AbstractThis thesis provides new readings of the role of female figures as sexual agents in several different genres of male-authored, Middle High German literature between the twelfth and fourteenth centuries: Partonopier und Meliur, the Straßburger Alexander, the Eneasroman, Salman und Morolf, Wigalois, Wolfdietrich and several songs by Neidhart von Reuental. Around 1200, we begin to see Middle High German courtly romance and epic give increased space and time to the involvement and development of female figures. Looking closer at how male authors claim authority over what it means to be a woman in these textual contexts will further the discussion of how a discourse of female sexual desire that differs to male desire is created in medieval literature. At its core, this is a thesis about the treatment of women and the construction of femininity, but in exploring these gender issues, it also asks to what extent female identity and desire impacts its male counterpart. Each chapter looks at a different intersection with gender that adds an additional layer of othering to the mix.
There is a consensus that female figures can and do test gender norms, but a wide- reaching study of several secular genres of medieval German literature is yet to appear.

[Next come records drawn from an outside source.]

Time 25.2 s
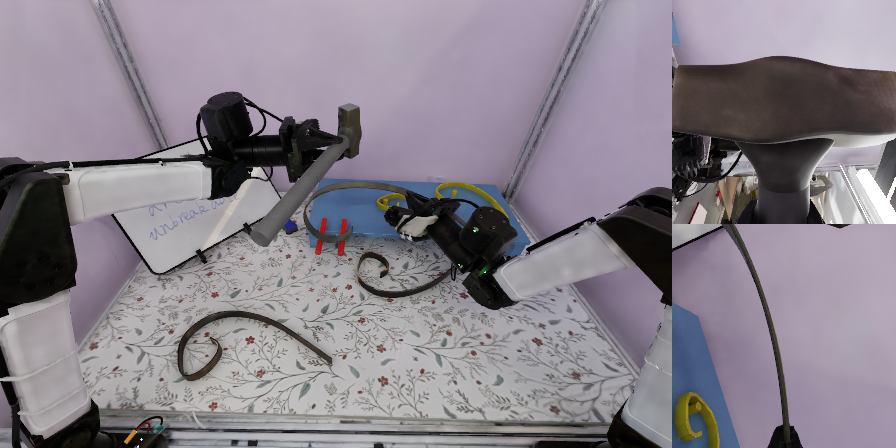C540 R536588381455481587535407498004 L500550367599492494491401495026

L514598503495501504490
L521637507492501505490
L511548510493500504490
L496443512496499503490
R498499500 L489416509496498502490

Such a study will not only help to broaden the understanding of the function of female figures within medieval literature more broadly but will also pay due scholarly attention to the intersections between and constructions of gender, sexuality, and agency and how these constructs are formed by a process of desire.
Whether they realized it or not – the male authors exploring the agency and desire of these female figures ask their audience to think on how the feminine is configured, and – more broadly – how identity is formed. Placing women at the heart of the question of agency is essential to understanding how agency is enacted within the patriarchal systems within and beyond the pages of the medieval text.